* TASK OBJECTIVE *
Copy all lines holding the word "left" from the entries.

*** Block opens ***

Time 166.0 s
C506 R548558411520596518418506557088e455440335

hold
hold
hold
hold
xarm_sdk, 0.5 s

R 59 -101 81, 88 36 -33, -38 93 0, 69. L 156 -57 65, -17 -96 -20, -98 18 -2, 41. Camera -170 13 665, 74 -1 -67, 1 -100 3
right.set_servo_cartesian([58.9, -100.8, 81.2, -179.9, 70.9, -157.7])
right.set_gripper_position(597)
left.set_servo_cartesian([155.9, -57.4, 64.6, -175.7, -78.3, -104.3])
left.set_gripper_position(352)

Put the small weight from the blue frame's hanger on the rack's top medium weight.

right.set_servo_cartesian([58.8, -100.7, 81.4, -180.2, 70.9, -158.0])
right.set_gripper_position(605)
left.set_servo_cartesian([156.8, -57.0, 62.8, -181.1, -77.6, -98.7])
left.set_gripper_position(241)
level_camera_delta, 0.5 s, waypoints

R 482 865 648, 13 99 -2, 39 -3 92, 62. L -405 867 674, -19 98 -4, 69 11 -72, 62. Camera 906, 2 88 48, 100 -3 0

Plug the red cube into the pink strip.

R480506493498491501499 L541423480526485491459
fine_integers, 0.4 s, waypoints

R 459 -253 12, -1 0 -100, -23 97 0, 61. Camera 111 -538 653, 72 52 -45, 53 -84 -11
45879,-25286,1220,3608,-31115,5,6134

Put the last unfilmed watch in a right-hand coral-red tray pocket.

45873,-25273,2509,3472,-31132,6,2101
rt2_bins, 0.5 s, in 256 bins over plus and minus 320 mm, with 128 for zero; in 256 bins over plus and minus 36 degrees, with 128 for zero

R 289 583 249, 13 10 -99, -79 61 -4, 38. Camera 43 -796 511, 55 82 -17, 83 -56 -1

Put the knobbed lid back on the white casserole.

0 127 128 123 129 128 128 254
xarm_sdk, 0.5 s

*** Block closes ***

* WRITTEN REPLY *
left.set_servo_cartesian([155.9, -57.4, 64.6, -175.7, -78.3, -104.3])
left.set_gripper_position(352)
left.set_servo_cartesian([156.8, -57.0, 62.8, -181.1, -77.6, -98.7])
left.set_gripper_position(241)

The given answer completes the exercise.